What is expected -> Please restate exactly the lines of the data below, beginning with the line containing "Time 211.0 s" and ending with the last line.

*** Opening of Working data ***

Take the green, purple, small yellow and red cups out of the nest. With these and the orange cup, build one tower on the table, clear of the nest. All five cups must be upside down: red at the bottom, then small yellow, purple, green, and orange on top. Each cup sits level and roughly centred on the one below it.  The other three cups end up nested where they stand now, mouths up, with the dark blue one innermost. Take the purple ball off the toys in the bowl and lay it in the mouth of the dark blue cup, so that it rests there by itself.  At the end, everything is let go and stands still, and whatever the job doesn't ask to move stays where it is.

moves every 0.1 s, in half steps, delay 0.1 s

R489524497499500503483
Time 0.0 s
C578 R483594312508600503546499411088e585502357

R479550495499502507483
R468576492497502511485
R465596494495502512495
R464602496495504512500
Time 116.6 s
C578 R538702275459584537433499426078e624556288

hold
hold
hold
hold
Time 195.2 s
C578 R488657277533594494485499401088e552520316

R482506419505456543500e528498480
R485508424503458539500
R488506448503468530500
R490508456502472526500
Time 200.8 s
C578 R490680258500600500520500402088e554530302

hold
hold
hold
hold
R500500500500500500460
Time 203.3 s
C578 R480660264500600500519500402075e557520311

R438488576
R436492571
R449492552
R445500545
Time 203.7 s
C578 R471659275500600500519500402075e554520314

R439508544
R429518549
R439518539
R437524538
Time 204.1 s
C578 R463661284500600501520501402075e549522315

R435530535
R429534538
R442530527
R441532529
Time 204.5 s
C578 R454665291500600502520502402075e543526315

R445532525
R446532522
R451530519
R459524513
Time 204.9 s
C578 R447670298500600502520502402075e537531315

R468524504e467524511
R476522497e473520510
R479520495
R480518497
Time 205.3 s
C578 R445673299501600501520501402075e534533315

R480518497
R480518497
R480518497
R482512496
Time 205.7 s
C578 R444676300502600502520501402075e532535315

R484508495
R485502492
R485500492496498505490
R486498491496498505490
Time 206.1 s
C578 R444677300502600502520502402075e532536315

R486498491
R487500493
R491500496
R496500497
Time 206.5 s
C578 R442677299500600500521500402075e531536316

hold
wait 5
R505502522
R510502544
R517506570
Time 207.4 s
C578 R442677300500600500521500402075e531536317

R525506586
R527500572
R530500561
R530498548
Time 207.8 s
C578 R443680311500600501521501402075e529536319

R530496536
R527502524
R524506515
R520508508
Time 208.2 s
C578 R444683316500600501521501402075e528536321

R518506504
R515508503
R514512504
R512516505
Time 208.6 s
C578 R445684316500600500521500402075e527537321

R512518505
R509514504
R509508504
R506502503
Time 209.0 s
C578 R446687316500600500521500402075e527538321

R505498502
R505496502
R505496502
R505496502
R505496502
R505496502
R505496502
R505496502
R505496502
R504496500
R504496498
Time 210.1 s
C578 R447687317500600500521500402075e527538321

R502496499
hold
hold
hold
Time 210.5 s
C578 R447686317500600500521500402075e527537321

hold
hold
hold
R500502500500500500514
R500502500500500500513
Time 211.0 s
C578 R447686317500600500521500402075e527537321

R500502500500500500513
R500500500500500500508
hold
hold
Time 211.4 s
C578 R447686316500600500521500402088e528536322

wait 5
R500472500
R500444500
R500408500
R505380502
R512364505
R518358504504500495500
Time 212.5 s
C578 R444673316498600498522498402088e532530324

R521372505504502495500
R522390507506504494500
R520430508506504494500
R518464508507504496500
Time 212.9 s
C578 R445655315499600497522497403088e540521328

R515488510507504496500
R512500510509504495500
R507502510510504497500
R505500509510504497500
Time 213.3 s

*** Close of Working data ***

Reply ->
Time 211.0 s
C578 R447686317500600500521500402075e527537321

R500502500500500500513
R500500500500500500508
hold
hold
Time 211.4 s
C578 R447686316500600500521500402088e528536322

wait 5
R500472500
R500444500
R500408500
R505380502
R512364505
R518358504504500495500
Time 212.5 s
C578 R444673316498600498522498402088e532530324

R521372505504502495500
R522390507506504494500
R520430508506504494500
R518464508507504496500
Time 212.9 s
C578 R445655315499600497522497403088e540521328

R515488510507504496500
R512500510509504495500
R507502510510504497500
R505500509510504497500
Time 213.3 s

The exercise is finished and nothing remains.